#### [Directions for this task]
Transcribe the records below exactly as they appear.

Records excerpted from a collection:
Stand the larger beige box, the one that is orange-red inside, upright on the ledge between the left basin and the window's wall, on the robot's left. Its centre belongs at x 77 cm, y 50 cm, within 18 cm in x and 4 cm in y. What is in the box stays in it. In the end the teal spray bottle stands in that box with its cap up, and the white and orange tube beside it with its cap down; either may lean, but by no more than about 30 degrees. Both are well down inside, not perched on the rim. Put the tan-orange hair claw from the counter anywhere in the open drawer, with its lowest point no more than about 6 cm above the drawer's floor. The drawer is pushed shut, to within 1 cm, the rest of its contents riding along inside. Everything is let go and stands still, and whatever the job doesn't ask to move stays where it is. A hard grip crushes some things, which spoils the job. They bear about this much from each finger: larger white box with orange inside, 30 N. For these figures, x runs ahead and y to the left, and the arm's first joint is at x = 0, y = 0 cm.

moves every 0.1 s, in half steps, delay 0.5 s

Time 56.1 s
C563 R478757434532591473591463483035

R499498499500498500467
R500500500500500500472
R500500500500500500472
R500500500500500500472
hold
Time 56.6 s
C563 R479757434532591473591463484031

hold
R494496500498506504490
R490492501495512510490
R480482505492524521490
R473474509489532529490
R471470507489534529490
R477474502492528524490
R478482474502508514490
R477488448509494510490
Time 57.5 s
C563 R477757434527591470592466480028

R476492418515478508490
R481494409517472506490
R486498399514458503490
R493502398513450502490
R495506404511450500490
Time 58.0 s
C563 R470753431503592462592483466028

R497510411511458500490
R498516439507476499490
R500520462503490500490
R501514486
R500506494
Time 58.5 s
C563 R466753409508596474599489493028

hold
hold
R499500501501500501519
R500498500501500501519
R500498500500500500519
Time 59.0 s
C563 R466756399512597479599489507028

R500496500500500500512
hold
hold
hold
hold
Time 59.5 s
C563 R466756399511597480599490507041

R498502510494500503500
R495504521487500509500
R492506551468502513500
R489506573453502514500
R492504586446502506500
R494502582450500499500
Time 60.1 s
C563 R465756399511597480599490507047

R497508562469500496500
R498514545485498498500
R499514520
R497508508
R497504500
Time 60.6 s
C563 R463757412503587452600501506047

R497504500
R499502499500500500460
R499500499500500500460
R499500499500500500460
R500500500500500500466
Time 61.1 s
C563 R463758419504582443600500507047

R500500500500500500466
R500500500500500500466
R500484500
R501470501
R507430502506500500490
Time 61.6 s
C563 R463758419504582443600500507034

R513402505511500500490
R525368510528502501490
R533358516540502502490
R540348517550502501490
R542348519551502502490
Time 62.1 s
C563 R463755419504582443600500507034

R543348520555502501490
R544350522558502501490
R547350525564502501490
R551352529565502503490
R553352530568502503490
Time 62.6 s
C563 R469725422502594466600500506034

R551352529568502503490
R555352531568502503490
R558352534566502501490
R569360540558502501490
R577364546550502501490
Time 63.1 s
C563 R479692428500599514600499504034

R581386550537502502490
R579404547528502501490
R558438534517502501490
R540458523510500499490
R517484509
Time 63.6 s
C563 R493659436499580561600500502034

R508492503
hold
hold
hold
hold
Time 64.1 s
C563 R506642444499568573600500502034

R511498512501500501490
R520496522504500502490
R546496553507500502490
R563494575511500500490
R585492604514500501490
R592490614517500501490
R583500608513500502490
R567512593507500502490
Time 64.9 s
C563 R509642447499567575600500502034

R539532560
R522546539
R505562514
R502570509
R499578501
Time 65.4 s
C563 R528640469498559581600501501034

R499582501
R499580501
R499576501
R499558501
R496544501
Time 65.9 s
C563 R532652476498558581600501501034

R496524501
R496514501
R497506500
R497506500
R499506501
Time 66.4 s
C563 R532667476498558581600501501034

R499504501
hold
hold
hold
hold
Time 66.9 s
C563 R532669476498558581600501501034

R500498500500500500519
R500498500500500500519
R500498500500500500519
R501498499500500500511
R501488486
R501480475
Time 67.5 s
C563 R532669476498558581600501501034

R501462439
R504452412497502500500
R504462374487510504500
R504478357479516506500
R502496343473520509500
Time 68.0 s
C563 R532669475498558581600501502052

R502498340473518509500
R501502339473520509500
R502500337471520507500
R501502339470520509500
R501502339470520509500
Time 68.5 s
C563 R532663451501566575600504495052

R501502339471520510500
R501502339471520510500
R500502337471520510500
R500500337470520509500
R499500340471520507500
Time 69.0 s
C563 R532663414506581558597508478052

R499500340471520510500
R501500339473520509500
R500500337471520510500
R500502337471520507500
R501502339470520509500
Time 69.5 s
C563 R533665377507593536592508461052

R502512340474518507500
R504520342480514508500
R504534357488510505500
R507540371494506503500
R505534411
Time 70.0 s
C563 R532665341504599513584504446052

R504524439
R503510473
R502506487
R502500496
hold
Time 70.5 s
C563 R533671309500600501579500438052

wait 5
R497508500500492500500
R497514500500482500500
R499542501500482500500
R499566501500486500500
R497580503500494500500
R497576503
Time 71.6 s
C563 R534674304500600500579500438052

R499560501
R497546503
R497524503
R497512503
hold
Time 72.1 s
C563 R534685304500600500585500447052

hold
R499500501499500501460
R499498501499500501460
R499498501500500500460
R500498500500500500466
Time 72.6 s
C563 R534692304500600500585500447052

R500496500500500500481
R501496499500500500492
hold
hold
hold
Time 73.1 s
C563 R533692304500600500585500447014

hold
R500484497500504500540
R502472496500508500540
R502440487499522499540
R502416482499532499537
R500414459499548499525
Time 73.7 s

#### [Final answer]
Stand the larger beige box, the one that is orange-red inside, upright on the ledge between the left basin and the window's wall, on the robot's left. Its centre belongs at x 77 cm, y 50 cm, within 18 cm in x and 4 cm in y. What is in the box stays in it. In the end the teal spray bottle stands in that box with its cap up, and the white and orange tube beside it with its cap down; either may lean, but by no more than about 30 degrees. Both are well down inside, not perched on the rim. Put the tan-orange hair claw from the counter anywhere in the open drawer, with its lowest point no more than about 6 cm above the drawer's floor. The drawer is pushed shut, to within 1 cm, the rest of its contents riding along inside. Everything is let go and stands still, and whatever the job doesn't ask to move stays where it is. A hard grip crushes some things, which spoils the job. They bear about this much from each finger: larger white box with orange inside, 30 N. For these figures, x runs ahead and y to the left, and the arm's first joint is at x = 0, y = 0 cm.

moves every 0.1 s, in half steps, delay 0.5 s

Time 56.1 s
C563 R478757434532591473591463483035

R499498499500498500467
R500500500500500500472
R500500500500500500472
R500500500500500500472
hold
Time 56.6 s
C563 R479757434532591473591463484031

hold
R494496500498506504490
R490492501495512510490
R480482505492524521490
R473474509489532529490
R471470507489534529490
R477474502492528524490
R478482474502508514490
R477488448509494510490
Time 57.5 s
C563 R477757434527591470592466480028

R476492418515478508490
R481494409517472506490
R486498399514458503490
R493502398513450502490
R495506404511450500490
Time 58.0 s
C563 R470753431503592462592483466028

R497510411511458500490
R498516439507476499490
R500520462503490500490
R501514486
R500506494
Time 58.5 s
C563 R466753409508596474599489493028

hold
hold
R499500501501500501519
R500498500501500501519
R500498500500500500519
Time 59.0 s
C563 R466756399512597479599489507028

R500496500500500500512
hold
hold
hold
hold
Time 59.5 s
C563 R466756399511597480599490507041

R498502510494500503500
R495504521487500509500
R492506551468502513500
R489506573453502514500
R492504586446502506500
R494502582450500499500
Time 60.1 s
C563 R465756399511597480599490507047

R497508562469500496500
R498514545485498498500
R499514520
R497508508
R497504500
Time 60.6 s
C563 R463757412503587452600501506047

R497504500
R499502499500500500460
R499500499500500500460
R499500499500500500460
R500500500500500500466
Time 61.1 s
C563 R463758419504582443600500507047

R500500500500500500466
R500500500500500500466
R500484500
R501470501
R507430502506500500490
Time 61.6 s
C563 R463758419504582443600500507034

R513402505511500500490
R525368510528502501490
R533358516540502502490
R540348517550502501490
R542348519551502502490
Time 62.1 s
C563 R463755419504582443600500507034

R543348520555502501490
R544350522558502501490
R547350525564502501490
R551352529565502503490
R553352530568502503490
Time 62.6 s
C563 R469725422502594466600500506034

R551352529568502503490
R555352531568502503490
R558352534566502501490
R569360540558502501490
R577364546550502501490
Time 63.1 s
C563 R479692428500599514600499504034

R581386550537502502490
R579404547528502501490
R558438534517502501490
R540458523510500499490
R517484509
Time 63.6 s
C563 R493659436499580561600500502034

R508492503
hold
hold
hold
hold
Time 64.1 s
C563 R506642444499568573600500502034

R511498512501500501490
R520496522504500502490
R546496553507500502490
R563494575511500500490
R585492604514500501490
R592490614517500501490
R583500608513500502490
R567512593507500502490
Time 64.9 s
C563 R509642447499567575600500502034

R539532560
R522546539
R505562514
R502570509
R499578501
Time 65.4 s
C563 R528640469498559581600501501034

R499582501
R499580501
R499576501
R499558501
R496544501
Time 65.9 s
C563 R532652476498558581600501501034

R496524501
R496514501
R497506500
R497506500
R499506501
Time 66.4 s
C563 R532667476498558581600501501034

R499504501
hold
hold
hold
hold
Time 66.9 s
C563 R532669476498558581600501501034

R500498500500500500519
R500498500500500500519
R500498500500500500519
R501498499500500500511
R501488486
R501480475
Time 67.5 s
C563 R532669476498558581600501501034

R501462439
R504452412497502500500
R504462374487510504500
R504478357479516506500
R502496343473520509500
Time 68.0 s
C563 R532669475498558581600501502052

R502498340473518509500
R501502339473520509500
R502500337471520507500
R501502339470520509500
R501502339470520509500
Time 68.5 s
C563 R532663451501566575600504495052

R501502339471520510500
R501502339471520510500
R500502337471520510500
R500500337470520509500
R499500340471520507500
Time 69.0 s
C563 R532663414506581558597508478052

R499500340471520510500
R501500339473520509500
R500500337471520510500
R500502337471520507500
R501502339470520509500
Time 69.5 s
C563 R533665377507593536592508461052

R502512340474518507500
R504520342480514508500
R504534357488510505500
R507540371494506503500
R505534411
Time 70.0 s
C563 R532665341504599513584504446052

R504524439
R503510473
R502506487
R502500496
hold
Time 70.5 s
C563 R533671309500600501579500438052

wait 5
R497508500500492500500
R497514500500482500500
R499542501500482500500
R499566501500486500500
R497580503500494500500
R497576503
Time 71.6 s
C563 R534674304500600500579500438052

R499560501
R497546503
R497524503
R497512503
hold
Time 72.1 s
C563 R534685304500600500585500447052

hold
R499500501499500501460
R499498501499500501460
R499498501500500500460
R500498500500500500466
Time 72.6 s
C563 R534692304500600500585500447052

R500496500500500500481
R501496499500500500492
hold
hold
hold
Time 73.1 s
C563 R533692304500600500585500447014

hold
R500484497500504500540
R502472496500508500540
R502440487499522499540
R502416482499532499537
R500414459499548499525
Time 73.7 s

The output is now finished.